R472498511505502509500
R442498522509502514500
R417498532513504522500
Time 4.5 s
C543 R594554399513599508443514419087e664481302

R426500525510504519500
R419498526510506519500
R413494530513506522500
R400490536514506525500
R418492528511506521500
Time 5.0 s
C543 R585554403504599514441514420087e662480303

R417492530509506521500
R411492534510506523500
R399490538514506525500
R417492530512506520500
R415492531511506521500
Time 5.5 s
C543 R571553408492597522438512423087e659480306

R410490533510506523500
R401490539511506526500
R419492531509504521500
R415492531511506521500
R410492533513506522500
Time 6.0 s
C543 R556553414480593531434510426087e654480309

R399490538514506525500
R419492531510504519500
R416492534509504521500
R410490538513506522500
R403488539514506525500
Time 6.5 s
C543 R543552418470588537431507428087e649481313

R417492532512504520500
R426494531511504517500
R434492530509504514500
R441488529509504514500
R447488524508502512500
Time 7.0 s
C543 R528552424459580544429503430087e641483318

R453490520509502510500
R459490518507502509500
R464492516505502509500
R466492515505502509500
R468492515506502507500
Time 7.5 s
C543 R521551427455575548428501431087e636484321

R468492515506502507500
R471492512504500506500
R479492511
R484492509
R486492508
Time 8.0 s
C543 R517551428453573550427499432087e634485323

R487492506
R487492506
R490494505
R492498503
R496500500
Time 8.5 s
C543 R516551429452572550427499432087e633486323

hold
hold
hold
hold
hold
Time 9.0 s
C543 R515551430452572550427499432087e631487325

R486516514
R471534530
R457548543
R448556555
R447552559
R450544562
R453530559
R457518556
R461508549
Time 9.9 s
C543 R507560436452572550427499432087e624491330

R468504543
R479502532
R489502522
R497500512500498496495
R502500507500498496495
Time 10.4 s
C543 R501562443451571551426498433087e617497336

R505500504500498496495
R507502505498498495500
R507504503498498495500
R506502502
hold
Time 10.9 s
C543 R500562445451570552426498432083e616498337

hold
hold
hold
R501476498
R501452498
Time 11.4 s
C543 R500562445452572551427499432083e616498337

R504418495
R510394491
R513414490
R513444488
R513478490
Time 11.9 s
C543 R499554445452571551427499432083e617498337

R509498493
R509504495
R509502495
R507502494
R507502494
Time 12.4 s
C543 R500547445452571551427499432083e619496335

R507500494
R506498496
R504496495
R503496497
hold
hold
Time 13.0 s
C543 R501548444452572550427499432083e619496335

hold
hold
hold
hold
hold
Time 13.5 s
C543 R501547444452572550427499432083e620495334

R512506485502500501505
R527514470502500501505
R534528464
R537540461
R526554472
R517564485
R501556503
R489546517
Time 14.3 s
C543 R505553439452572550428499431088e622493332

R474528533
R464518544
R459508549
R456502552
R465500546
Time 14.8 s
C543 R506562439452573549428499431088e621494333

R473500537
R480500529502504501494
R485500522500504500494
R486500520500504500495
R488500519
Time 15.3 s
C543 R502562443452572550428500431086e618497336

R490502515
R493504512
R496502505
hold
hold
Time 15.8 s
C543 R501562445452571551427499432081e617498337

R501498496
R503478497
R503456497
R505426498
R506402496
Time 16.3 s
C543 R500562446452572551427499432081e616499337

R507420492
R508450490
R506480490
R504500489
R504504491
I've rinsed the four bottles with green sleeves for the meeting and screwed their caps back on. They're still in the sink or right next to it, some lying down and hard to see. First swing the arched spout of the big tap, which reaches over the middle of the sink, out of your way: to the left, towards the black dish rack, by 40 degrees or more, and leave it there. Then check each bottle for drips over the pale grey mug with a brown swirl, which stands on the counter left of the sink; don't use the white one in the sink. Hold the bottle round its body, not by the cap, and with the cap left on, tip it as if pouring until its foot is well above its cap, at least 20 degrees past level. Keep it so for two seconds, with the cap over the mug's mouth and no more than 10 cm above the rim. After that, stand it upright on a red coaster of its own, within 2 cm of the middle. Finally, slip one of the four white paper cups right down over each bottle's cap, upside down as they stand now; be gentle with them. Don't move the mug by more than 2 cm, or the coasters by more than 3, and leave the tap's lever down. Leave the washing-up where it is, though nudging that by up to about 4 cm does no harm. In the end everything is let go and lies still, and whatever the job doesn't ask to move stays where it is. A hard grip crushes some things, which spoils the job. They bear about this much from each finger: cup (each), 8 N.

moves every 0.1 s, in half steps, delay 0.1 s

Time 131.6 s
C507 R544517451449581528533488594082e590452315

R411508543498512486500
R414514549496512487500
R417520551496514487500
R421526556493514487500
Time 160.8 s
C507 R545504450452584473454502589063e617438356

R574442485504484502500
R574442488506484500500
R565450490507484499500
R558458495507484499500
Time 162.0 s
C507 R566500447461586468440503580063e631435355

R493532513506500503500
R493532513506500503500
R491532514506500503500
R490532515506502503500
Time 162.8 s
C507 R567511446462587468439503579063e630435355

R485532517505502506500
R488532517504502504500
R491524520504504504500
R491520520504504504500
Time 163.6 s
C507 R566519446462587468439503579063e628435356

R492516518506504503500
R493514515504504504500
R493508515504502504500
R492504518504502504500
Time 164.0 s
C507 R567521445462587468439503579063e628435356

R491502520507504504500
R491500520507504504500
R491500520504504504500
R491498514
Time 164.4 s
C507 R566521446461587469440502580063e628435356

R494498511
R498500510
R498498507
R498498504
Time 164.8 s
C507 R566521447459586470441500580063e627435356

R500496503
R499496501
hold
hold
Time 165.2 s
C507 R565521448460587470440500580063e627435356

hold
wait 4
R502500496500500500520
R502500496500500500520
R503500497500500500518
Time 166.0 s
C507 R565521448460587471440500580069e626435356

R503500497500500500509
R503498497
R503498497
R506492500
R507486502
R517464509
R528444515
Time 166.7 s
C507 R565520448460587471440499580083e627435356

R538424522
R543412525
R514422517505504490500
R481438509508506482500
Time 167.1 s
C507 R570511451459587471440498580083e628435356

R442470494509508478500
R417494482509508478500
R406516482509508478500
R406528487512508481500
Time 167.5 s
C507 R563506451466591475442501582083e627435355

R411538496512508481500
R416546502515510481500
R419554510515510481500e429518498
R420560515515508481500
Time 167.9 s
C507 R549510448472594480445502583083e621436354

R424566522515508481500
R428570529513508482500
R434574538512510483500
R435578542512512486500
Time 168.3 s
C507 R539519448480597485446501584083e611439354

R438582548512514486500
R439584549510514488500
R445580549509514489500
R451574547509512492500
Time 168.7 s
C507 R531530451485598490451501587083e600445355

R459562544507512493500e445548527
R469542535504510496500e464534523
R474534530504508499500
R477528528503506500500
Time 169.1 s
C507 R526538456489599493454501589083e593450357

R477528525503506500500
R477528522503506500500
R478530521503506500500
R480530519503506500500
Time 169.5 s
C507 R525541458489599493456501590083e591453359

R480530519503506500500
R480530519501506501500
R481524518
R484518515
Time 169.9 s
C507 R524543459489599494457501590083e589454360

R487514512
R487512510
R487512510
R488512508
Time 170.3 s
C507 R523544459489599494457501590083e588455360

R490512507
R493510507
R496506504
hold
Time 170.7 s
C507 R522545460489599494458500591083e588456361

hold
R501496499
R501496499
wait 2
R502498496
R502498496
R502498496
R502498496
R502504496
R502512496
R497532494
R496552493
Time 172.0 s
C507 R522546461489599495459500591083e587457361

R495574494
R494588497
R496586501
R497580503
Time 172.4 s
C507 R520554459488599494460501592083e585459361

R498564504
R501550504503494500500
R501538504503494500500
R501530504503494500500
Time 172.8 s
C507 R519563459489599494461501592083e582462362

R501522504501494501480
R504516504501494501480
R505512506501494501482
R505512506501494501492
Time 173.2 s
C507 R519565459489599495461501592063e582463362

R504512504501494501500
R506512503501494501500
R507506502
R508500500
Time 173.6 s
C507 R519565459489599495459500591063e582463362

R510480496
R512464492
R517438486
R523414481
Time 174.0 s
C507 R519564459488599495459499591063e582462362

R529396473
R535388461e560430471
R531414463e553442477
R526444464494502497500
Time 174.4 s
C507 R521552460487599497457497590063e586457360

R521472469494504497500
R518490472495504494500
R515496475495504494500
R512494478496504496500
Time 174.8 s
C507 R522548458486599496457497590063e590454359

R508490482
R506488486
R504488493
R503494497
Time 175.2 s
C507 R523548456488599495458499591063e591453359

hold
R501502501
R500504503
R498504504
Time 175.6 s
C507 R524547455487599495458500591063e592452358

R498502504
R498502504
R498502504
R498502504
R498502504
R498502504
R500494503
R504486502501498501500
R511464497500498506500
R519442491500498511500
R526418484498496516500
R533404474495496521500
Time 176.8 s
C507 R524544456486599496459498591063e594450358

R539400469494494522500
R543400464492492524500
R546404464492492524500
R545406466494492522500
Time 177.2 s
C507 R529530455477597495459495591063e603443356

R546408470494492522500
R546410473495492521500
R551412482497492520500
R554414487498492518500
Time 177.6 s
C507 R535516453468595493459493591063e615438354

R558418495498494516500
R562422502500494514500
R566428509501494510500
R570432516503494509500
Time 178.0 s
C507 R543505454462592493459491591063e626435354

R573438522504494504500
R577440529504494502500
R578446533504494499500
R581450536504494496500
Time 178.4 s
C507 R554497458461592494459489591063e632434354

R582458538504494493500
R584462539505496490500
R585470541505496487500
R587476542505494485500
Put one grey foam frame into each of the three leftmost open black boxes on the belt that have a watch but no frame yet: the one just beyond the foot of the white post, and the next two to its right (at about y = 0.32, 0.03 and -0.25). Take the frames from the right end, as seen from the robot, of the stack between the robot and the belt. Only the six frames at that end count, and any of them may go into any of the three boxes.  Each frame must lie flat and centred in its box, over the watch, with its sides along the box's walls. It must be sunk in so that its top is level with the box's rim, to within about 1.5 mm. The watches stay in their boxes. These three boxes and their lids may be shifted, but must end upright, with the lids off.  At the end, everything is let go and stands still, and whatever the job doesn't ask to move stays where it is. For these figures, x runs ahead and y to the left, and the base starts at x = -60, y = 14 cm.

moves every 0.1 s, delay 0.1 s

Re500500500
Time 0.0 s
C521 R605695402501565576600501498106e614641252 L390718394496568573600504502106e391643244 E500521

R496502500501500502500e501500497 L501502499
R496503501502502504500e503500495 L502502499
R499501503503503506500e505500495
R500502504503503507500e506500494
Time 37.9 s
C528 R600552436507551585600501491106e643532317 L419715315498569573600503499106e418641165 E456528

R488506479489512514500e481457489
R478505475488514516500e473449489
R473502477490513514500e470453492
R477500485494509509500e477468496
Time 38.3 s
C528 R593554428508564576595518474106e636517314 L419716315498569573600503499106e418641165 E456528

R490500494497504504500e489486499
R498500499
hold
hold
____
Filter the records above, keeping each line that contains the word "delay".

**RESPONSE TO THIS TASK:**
moves every 0.1 s, in half steps, delay 0.1 s
moves every 0.1 s, delay 0.1 s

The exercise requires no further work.